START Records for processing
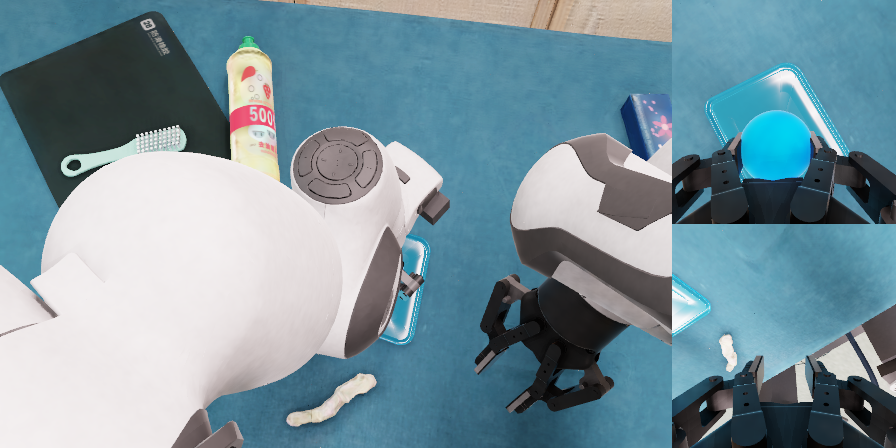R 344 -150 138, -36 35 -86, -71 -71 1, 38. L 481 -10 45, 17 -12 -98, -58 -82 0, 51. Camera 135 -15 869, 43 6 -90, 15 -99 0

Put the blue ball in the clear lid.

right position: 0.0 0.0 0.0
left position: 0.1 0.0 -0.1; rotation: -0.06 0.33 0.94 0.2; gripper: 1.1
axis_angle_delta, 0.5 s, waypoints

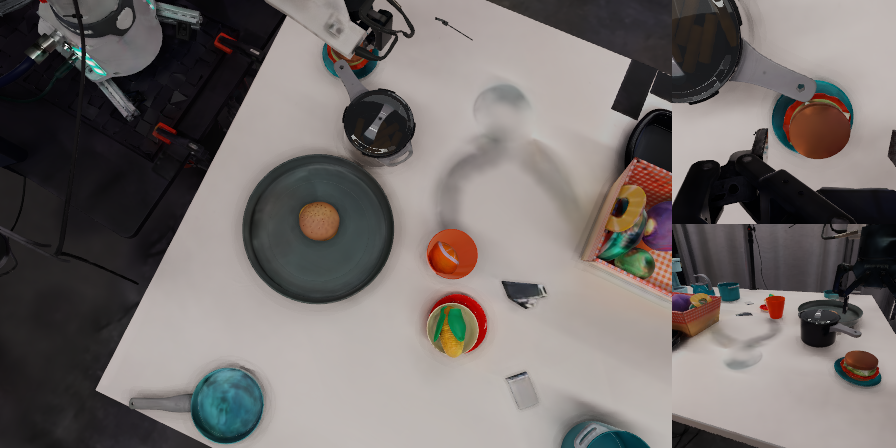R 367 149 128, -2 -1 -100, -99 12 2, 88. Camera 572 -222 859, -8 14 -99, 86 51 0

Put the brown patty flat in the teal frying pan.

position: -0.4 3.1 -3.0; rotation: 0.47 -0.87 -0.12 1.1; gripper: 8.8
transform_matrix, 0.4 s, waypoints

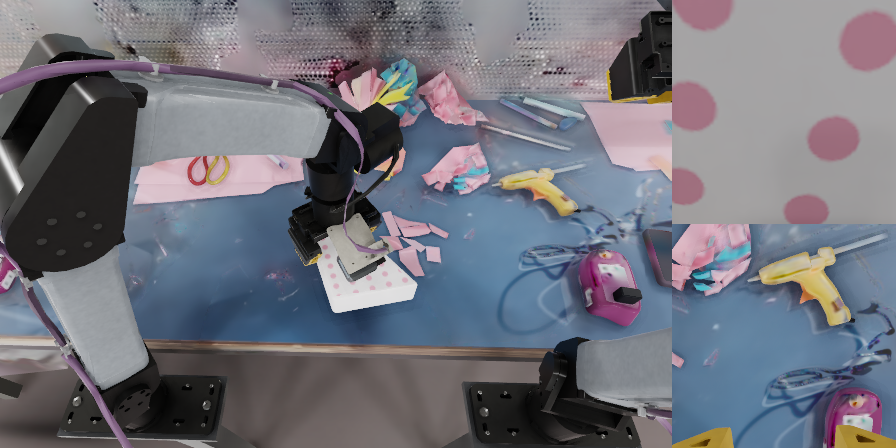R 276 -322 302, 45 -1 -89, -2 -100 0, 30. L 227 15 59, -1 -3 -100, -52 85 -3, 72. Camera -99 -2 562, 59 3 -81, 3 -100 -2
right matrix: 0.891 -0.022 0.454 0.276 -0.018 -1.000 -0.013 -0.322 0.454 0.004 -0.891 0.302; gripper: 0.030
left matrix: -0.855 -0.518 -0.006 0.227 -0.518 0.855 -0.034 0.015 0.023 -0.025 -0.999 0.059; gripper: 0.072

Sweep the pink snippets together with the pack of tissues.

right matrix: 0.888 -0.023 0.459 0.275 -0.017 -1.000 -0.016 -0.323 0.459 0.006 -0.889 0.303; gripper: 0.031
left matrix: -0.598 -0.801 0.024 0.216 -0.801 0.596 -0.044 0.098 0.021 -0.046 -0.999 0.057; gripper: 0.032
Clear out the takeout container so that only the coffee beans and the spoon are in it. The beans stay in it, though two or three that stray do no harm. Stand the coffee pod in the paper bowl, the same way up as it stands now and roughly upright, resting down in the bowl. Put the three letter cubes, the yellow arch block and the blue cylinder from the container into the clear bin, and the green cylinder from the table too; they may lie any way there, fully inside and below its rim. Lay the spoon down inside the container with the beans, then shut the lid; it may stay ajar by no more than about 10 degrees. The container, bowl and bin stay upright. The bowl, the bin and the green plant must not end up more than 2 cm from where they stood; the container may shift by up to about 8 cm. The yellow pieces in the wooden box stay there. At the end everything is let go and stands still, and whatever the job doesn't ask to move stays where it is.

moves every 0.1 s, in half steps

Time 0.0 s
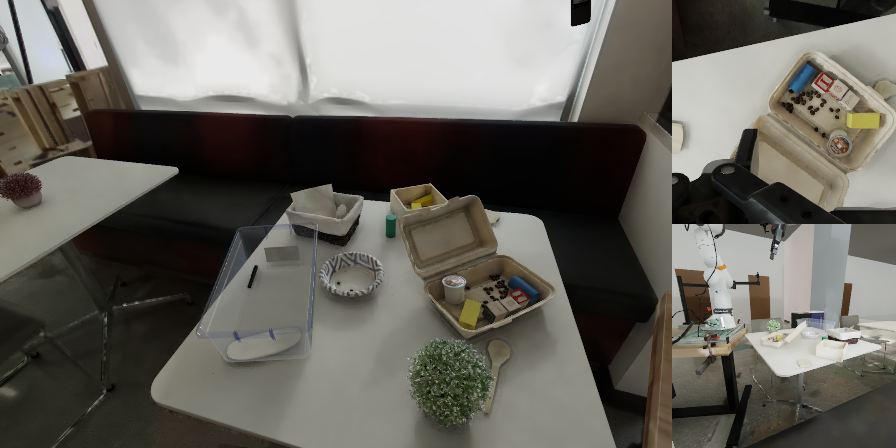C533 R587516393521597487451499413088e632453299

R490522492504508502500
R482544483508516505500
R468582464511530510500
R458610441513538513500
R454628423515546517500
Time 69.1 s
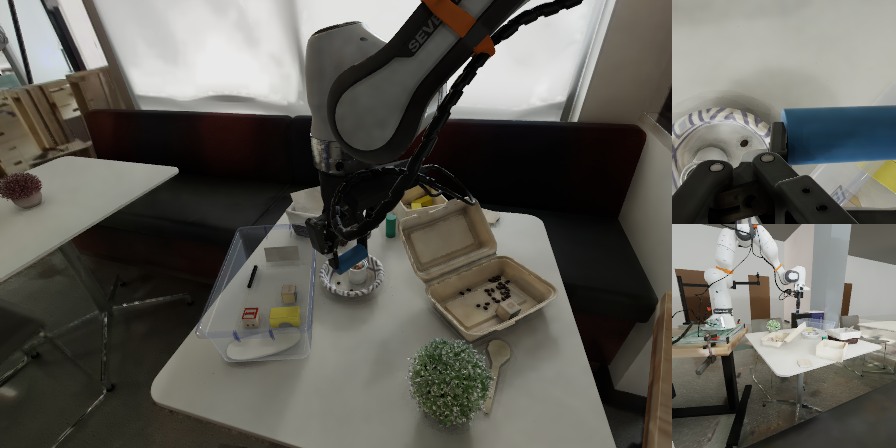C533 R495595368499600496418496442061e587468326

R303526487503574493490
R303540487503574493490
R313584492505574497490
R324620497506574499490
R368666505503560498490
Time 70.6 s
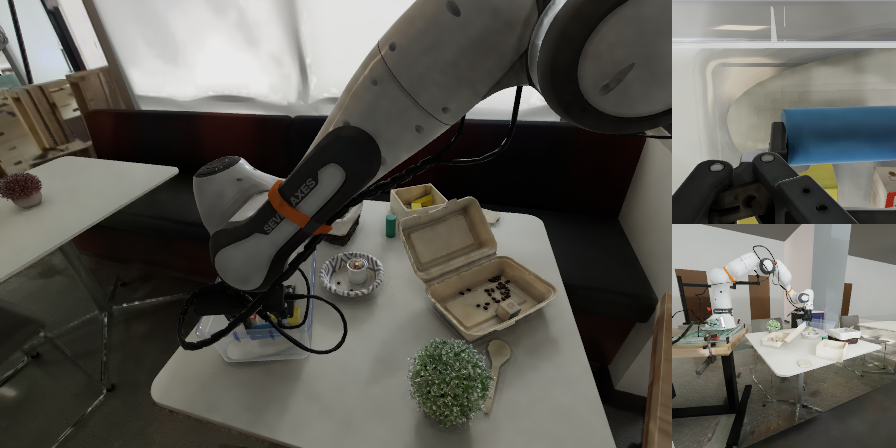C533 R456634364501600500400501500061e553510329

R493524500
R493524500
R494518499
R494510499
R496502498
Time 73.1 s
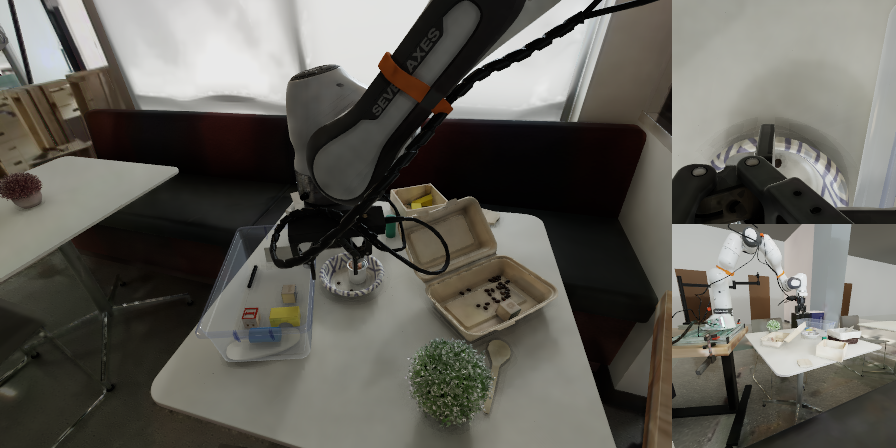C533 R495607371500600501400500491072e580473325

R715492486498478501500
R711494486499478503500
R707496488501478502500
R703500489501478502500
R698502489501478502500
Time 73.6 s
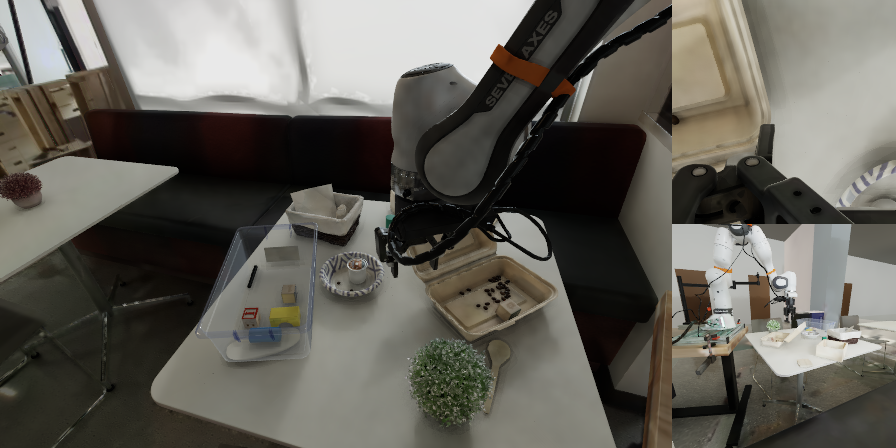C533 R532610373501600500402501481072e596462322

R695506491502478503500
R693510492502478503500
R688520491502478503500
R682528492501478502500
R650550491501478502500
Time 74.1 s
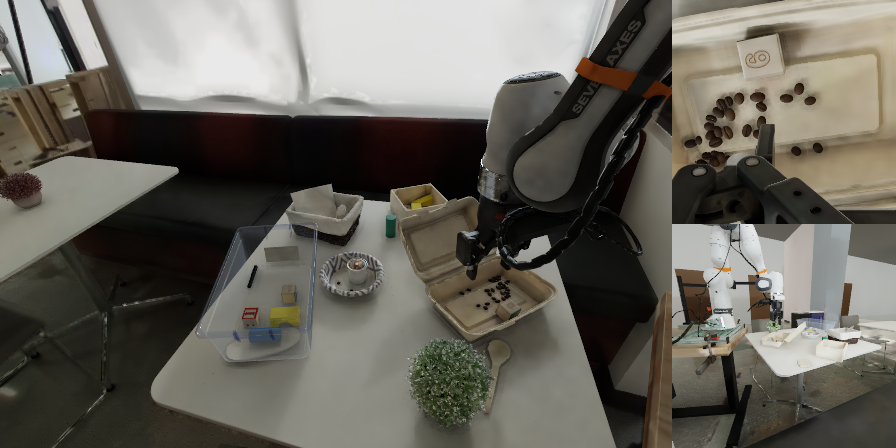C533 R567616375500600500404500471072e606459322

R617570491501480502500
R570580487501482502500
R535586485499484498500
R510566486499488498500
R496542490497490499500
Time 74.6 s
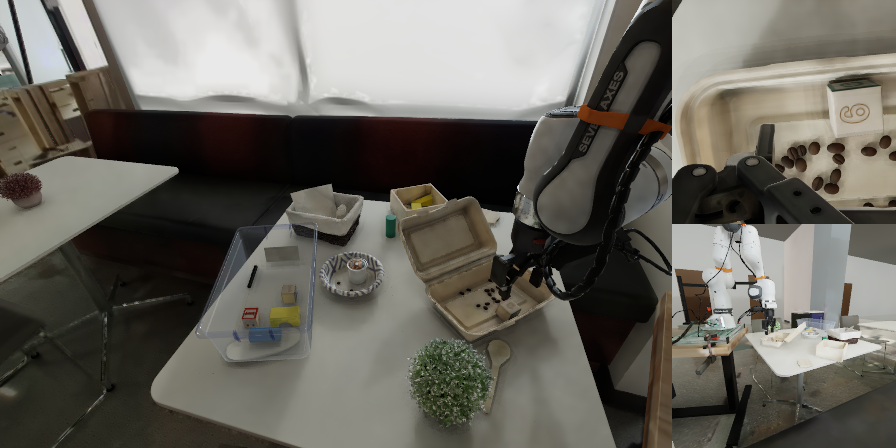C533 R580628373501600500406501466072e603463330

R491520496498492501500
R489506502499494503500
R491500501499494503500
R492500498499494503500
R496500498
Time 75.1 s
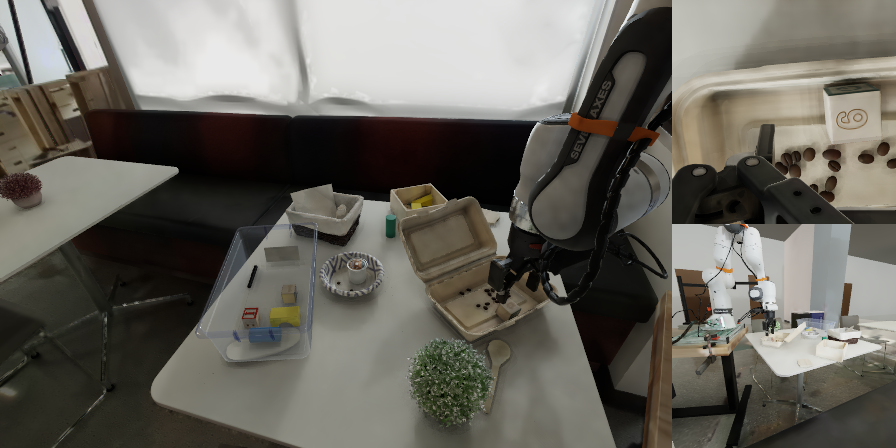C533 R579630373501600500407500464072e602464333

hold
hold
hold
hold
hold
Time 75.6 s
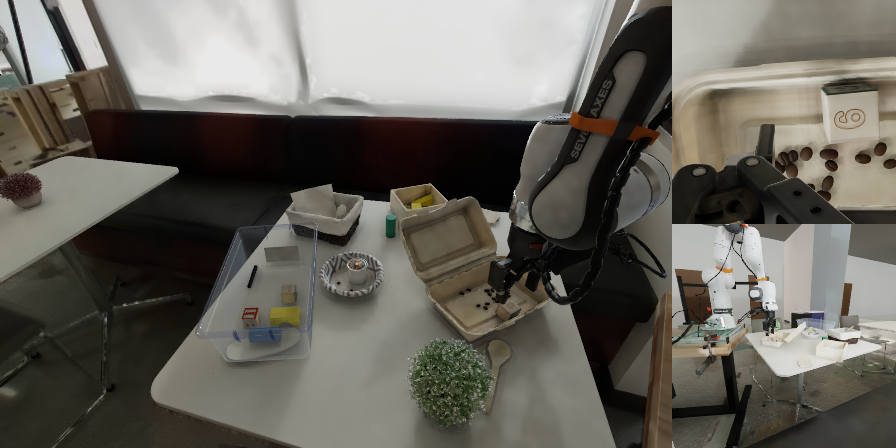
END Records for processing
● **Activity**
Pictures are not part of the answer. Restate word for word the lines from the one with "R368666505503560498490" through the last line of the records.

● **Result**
R368666505503560498490
Time 70.6 s
C533 R456634364501600500400501500061e553510329

R493524500
R493524500
R494518499
R494510499
R496502498
Time 73.1 s
C533 R495607371500600501400500491072e580473325

R715492486498478501500
R711494486499478503500
R707496488501478502500
R703500489501478502500
R698502489501478502500
Time 73.6 s
C533 R532610373501600500402501481072e596462322

R695506491502478503500
R693510492502478503500
R688520491502478503500
R682528492501478502500
R650550491501478502500
Time 74.1 s
C533 R567616375500600500404500471072e606459322

R617570491501480502500
R570580487501482502500
R535586485499484498500
R510566486499488498500
R496542490497490499500
Time 74.6 s
C533 R580628373501600500406501466072e603463330

R491520496498492501500
R489506502499494503500
R491500501499494503500
R492500498499494503500
R496500498
Time 75.1 s
C533 R579630373501600500407500464072e602464333

hold
hold
hold
hold
hold
Time 75.6 s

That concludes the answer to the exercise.